Embodying his long held spiritual belief that in essence we are all Devils ‘n Darlins at different points in our lives, the raw locomotive title track rocker has a brooding Johnny Cash flavor inspired by Roland’s memory of the first concert his minister father ever took him to as a kid. He wrote the jangly and playful, vocal harmony driven traveling tune “Going To Birmingham” about his frequent road trips through Alabama, but grounds it in the concept (inspired by a friend’s brother who was dying of cancer there) that wherever we choose to live on this earth can be our heaven.

Long renowned as an autobiographical songwriter, Roland shows that he is aging gracefully and accepting his place as a Southern man on several of Devils ‘n Darlins’ most emotionally impactful tracks: the intense and fiery “Love Won’t Bring Us Down,” about the joy of returning home from even the worst touring experiences to spend time with his two children; the simmering electric gospel blues ballad “Lennon’s Lullaby” (co-written with Yates) about the way his wide eyed four year old son inspires Roland to see beyond what is in front of him; and the lighthearted easy strumming acoustic pop/rocker “Just As I Am,” which borrows a title from the Baptist hymnal Roland grew up with and finds him at a peaceful juncture of self acceptance (and embracing his roots as a Southerner) years after getting on the Collective Soul rollercoaster.

Another track, the steel pedal guitar pumped country rocker “Piles of Pearls,” is a long obscured gem Roland penned in the late 80s, which he often uses as a rehearsal warm up tune with Collective Soul.

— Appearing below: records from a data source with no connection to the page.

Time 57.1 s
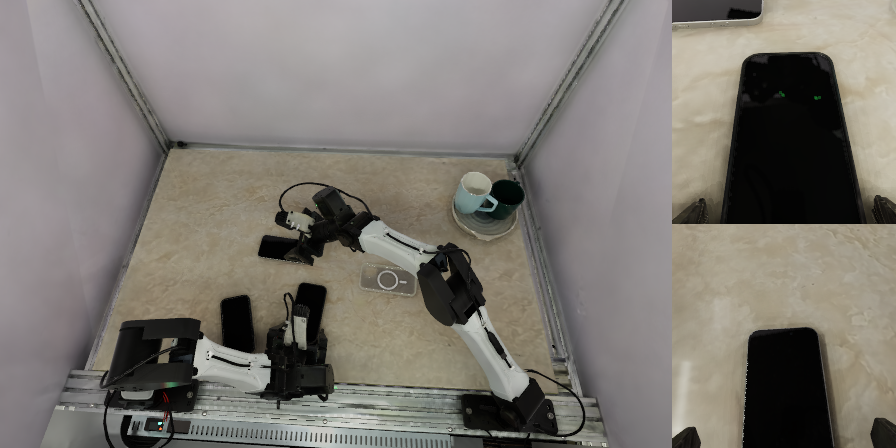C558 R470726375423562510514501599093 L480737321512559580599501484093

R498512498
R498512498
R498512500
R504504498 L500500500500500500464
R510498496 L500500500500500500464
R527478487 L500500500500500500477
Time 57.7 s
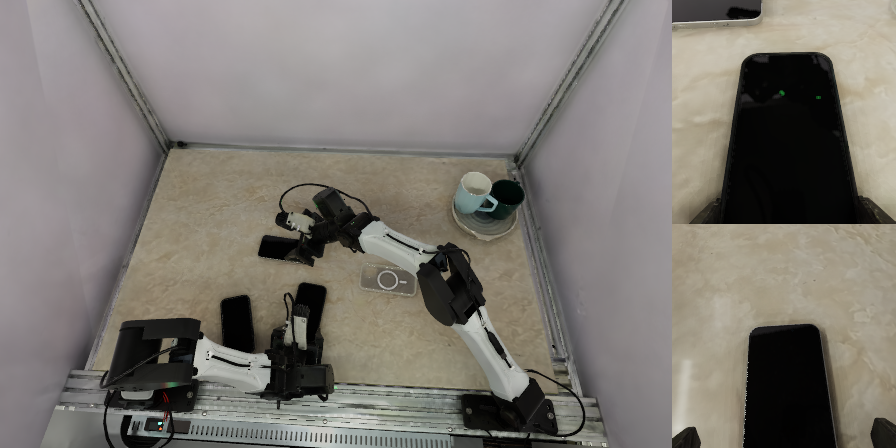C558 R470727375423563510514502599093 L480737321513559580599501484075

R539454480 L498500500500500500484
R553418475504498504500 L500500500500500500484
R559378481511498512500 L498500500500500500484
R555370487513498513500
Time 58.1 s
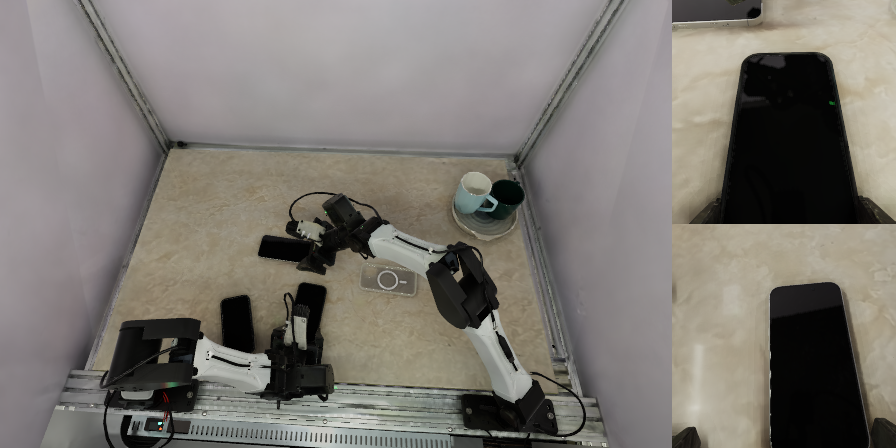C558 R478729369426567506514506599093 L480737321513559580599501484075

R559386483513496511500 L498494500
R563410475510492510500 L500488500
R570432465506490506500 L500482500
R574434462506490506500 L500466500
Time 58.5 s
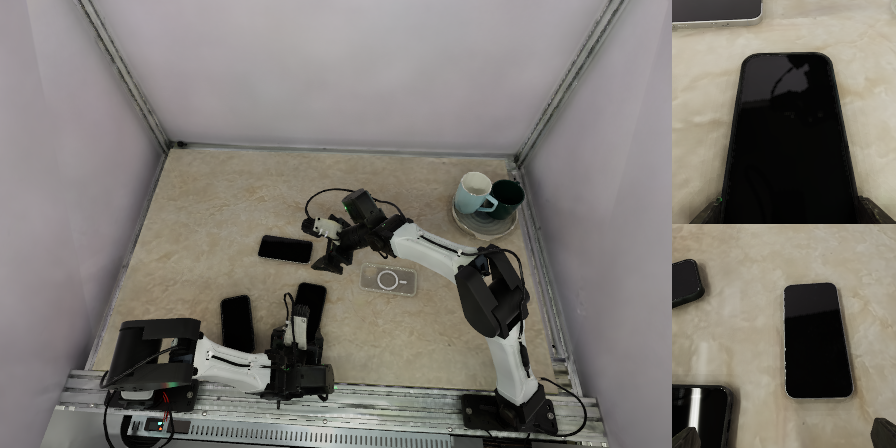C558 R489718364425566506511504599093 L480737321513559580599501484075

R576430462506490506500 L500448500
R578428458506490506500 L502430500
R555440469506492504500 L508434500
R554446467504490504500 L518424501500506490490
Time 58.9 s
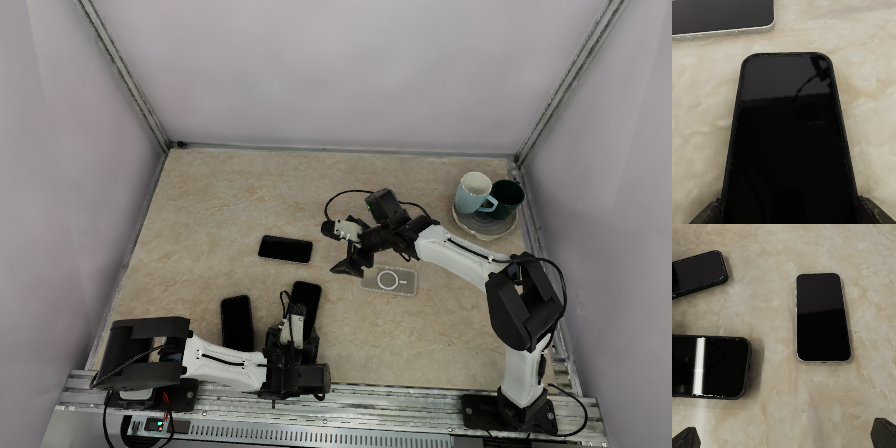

While co-writing about half of Devils ‘n Darlins, Roland is excited about being surrounded by some powerful songwriting talent in the Sweet Tea Project. Among the highlights written by his bandmates are Yates’ whimsical, horn fired breakup rocker “Already Over” (featuring Yates on trumpet); and Bisky’s infectious, churchy gospel-folk sing-along “Forget About Your Life (For A While),” whose key philosophical hook line is “life can be hard as a Monday morning or easy as a Friday night.”

More than simply a magical, engaging one off project during a hiatus from Collective Soul, Ed Roland and the Sweet Tea Project are evolving into a powerhouse recording and touring unit. Fans can look forward to a second album from the band, slated for release in early 2016.